Факирное погружение идёт долго. Ему надо развоплотиться. Выйти из телесной оболочки. Подсознание удаляется побрызгать где-нибудь за углом, а потом возвращается домой.
Наконец чувак вздрагивает. Издаёт крик и выдаёт ключевую фразу, этакий сезам Знания.
— И хоп! хоп! хоп! — заключает Тюмла Скура, показывая на сундук своему мальчику.
— Йес, сахиб, сию минуту, — говорит мальчик, который владеет свободно, как и охотно английским, индусским и французским.
Отточенным движением он откидывает две защёлки, затем нажимает на хитрый рычаг, и «браунд!», сундук распадается. Раскладывается плашмя. Превращается в большую подставку, на которой лежат окровавленные трупы аргентинца и его подруги.
Ужас, что он творит. Публика ревёт от восторга. Ещё никто не видел такого класса никогда! Два «добровольца», которые не могут понять, почему они не исчезли, раздвигают занавески, чтобы узнать причину этой овации.

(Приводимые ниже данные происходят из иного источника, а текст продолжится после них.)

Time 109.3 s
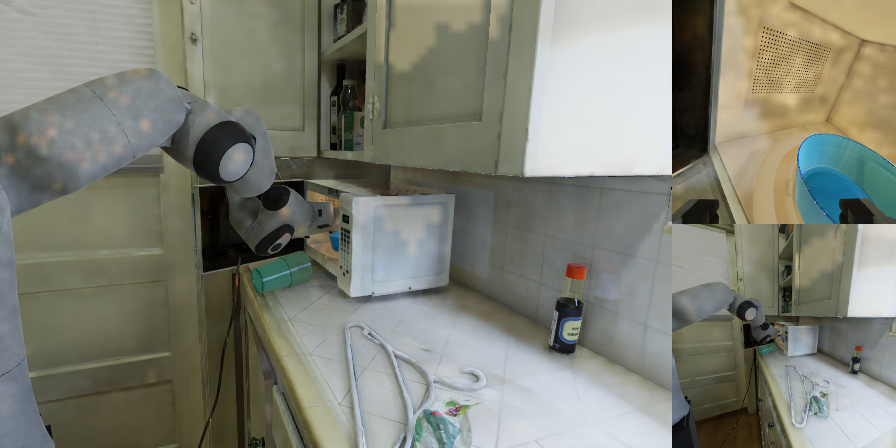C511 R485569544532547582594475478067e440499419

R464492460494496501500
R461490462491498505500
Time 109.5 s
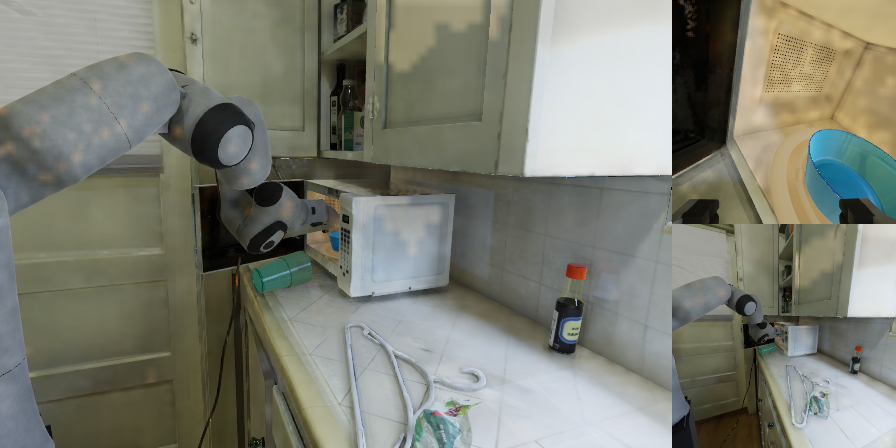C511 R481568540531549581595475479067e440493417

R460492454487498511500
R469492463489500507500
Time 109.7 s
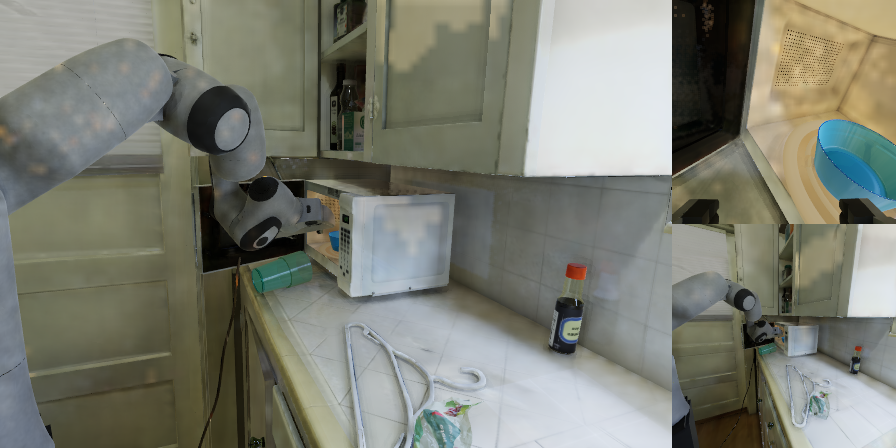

Я же, друзья мои, лежу на коленях моей Фелиси. Я умираю от смеха. У меня надрывается селезёнка. Я не могу. Я сейчас лопну! Разорвусь на мелкие кусочки! Невероятно! Так не бывает! Тайна раскрылась. Оба тела не покидали сундука! Только сундук был с секретом. Поскольку он и так был тяжёлым да к тому же его катили на роликах, мои два апостола ничего не заметили! Ах, Мари-Мари, девочка моя, ты держала истину в своей японской коробочке, миниатюре этого ужасного сундука. И ты о ней знала! И ты кричала о ней, потому что если истина глаголет устами младенца, то только потому, что она появилась в его маленькой головке.
Неожиданно крики «браво!» прекращаются. Что происходит? Я встаю, сдавливаю смех. Там, на сцене Тюмла Скура вытащил кинжал из своих оборок и вонзил его себе в грудь. Не ножик с убирающимся лезвием, а настоящий, острый! Красное пятно появляется на его белом нагруднике.